Generasi muda, generasi Y dan Z saat ini, adalah bagian dari bangsa kita yang—lebih banyak tanpa mereka sadari—menjadi korban terburuk dari itu semua. Bukan hanya mereka tidak mampu lagi secara adekuat menjelaskan keberadaan dirinya sendiri, sebagai bagian dari sebuah bangsa atau adat/tradisi misalnya. Mereka pun mengalami kerancuan— persisnya kehilangan—acuan untuk berperilaku yang ”pantas” di depan orangtua, guru, pejabat negara, bahkan dengan teman atau pacarnya sendiri. Maka, pelanggaran norma, moralitas hingga etika kerap terjadi di kalangan mereka, tanpa para orangtua dapat mencegah, bahkan mengerti sebab musababnya.
Syukurlah jika hanya orangtua. Ia menjadi bencana ketika pihak yang kita beri wewenang dan tanggung jawab, berikut fasilitas luar biasa yang mengikutinya, yakni pemerintah dari legislatif hingga eksekutif, juga tidak memahami situasi tersebut dengan baik lalu mengeluarkan kebijakan-kebijakan hingga program yang justru sesat. Perubahan atau pergeseran mendasar dari acuan nilai, pola pikir, cara hidup hingga visi dan orientasi baik dalam skala ruang maupun waktu di kalangan generasi muda itu bukan hanya memberi ancaman besar bagi kelangsungan kebudayaan dan peradaban negeri ini, melainkan juga semua proses pembangunan yang gencar kita upayakan sekarang ini.
Kesaktian bahasa
Apa sebenarnya yang dibayangkan seorang anak muda dengan istilah "kebebasan..." atau tentang "hak asasi", tentang "kesetaraan gender", tentang "persaingan", atau tentang adat dan tradisi? Ketika kita memasuki arena yang bernama media sosial, sedikitnya kita mafhum, anak-anak remaja dan muda bangsa ini mengekspresikan kebebasan, misalnya, adalah "pendapat atau mau gue sendiri". Sementara kebebasan atau kebenaran orang lain sekadar, "ah.. itu, kan, cuma menurut lo", atau "ngomong aja lo ama tembok".
Dalam diskursus kebudayaan, sikap kolektif semacam itu mewakili gambaran masyarakat yang relatif primitif karena ketakmampuannya dalam mengomprehensi dan menciptakan konsensus tentang hal-hal yang normatif, apalagi di tingkat moralitas. Bangsa seperti ini bukanlah bangsa dengan peradaban cukup tinggi, bahkan menengah pun tidak, sehingga janganlah bermimpi kita mampu menciptakan masyarakat yang penuh etika, apalagi padat dengan estetika.

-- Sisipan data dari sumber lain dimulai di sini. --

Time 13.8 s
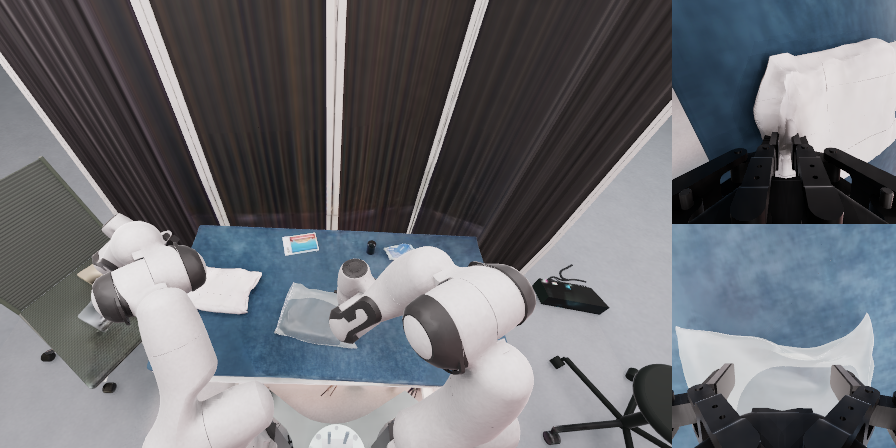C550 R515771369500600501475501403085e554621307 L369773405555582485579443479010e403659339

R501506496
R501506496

Inilah masyarakat yang telah secara berangsur menghancurkan dirinya sendiri, dimulai dengan menghina produk kebudayaannya sendiri. Menghina produk puncak kebudayaan (sebagaimana berlaku di mana saja) sendiri, yakni bahasa. Tidak mengherankan jika karya sastra kita, atau puisi sebagai ultimasi dari simbolisme kebudayaan, makin terpuruk kualitas, juga peran dan fungsinya di masyarakat. Bahasa menunjukkan bangsa. Maka, bangsa yang telah menghina bahasa sesungguhnya telah meremukkan eksistensinya.
Inilah sesungguhnya bentuk lain dari proxy war yang juga harus jadi perhatian khusus dari kalangan militer dan intelijen. Merangsek dan merasuknya program-program digital di semua bentuk dan level teknologisnya memiliki dampak dan maksud tersembunyi menghancurkan kepribadian sebuah masyarakat, setidaknya mengacaukan, sehingga ia menjadi goncang dan labil untuk kemudian mudah diarahkan atau dibentuk sesuai kepentingan pemilik teknologi serta (server) data yang mengiringi kepemilikannya.